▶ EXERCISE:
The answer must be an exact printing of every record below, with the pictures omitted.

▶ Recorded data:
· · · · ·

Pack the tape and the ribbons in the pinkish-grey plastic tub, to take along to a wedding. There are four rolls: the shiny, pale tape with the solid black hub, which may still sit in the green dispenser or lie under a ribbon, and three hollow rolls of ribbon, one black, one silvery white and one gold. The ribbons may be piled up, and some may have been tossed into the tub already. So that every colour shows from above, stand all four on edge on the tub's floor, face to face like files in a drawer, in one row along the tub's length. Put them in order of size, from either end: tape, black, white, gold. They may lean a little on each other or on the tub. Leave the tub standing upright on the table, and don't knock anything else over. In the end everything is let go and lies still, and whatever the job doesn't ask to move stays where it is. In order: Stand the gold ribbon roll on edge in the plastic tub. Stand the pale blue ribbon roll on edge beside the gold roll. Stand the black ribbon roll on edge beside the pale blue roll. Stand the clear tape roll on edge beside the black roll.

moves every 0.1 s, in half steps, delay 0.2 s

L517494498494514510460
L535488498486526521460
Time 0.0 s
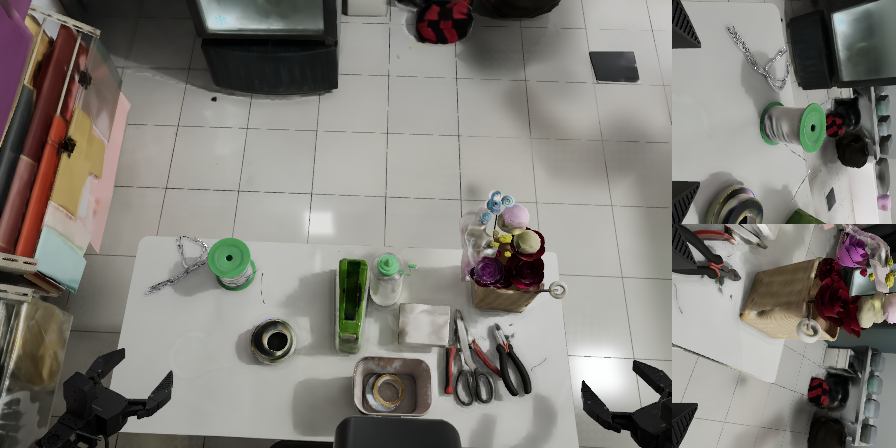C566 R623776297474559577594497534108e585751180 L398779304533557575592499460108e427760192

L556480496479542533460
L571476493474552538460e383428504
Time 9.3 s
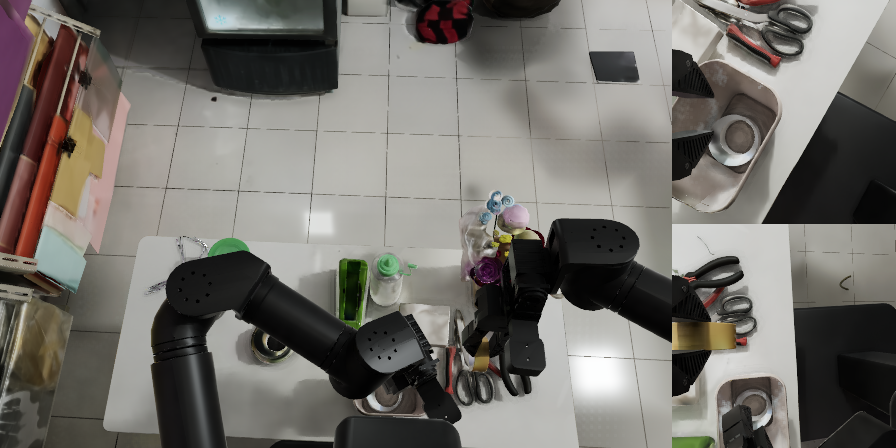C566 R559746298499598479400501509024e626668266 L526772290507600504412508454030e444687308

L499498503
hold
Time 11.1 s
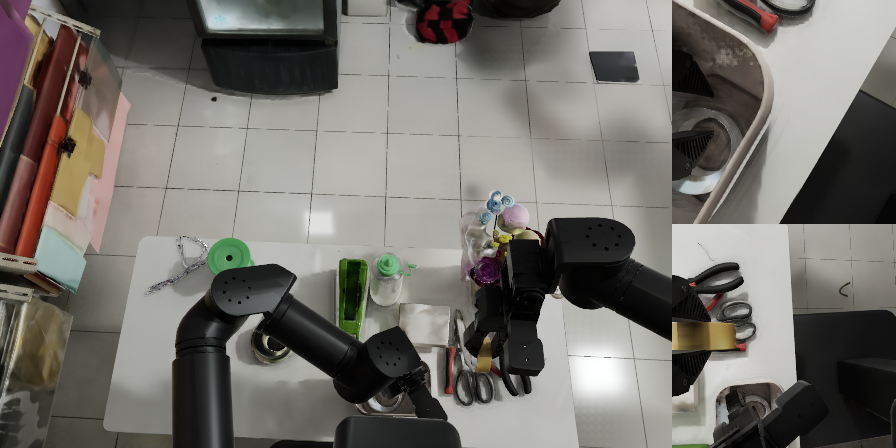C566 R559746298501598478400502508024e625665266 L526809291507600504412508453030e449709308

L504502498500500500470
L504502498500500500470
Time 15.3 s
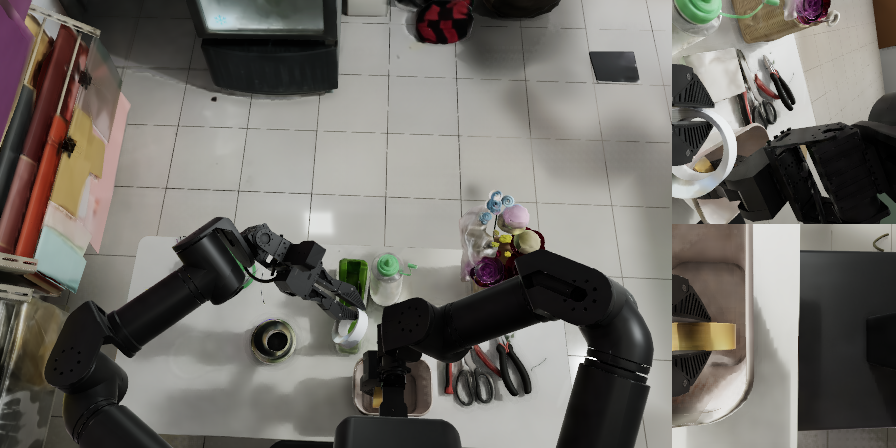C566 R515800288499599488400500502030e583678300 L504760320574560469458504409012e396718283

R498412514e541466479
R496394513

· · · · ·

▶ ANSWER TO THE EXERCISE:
Pack the tape and the ribbons in the pinkish-grey plastic tub, to take along to a wedding. There are four rolls: the shiny, pale tape with the solid black hub, which may still sit in the green dispenser or lie under a ribbon, and three hollow rolls of ribbon, one black, one silvery white and one gold. The ribbons may be piled up, and some may have been tossed into the tub already. So that every colour shows from above, stand all four on edge on the tub's floor, face to face like files in a drawer, in one row along the tub's length. Put them in order of size, from either end: tape, black, white, gold. They may lean a little on each other or on the tub. Leave the tub standing upright on the table, and don't knock anything else over. In the end everything is let go and lies still, and whatever the job doesn't ask to move stays where it is. In order: Stand the gold ribbon roll on edge in the plastic tub. Stand the pale blue ribbon roll on edge beside the gold roll. Stand the black ribbon roll on edge beside the pale blue roll. Stand the clear tape roll on edge beside the black roll.

moves every 0.1 s, in half steps, delay 0.2 s

L517494498494514510460
L535488498486526521460
Time 0.0 s
C566 R623776297474559577594497534108e585751180 L398779304533557575592499460108e427760192

L556480496479542533460
L571476493474552538460e383428504
Time 9.3 s
C566 R559746298499598479400501509024e626668266 L526772290507600504412508454030e444687308

L499498503
hold
Time 11.1 s
C566 R559746298501598478400502508024e625665266 L526809291507600504412508453030e449709308

L504502498500500500470
L504502498500500500470
Time 15.3 s
C566 R515800288499599488400500502030e583678300 L504760320574560469458504409012e396718283

R498412514e541466479
R496394513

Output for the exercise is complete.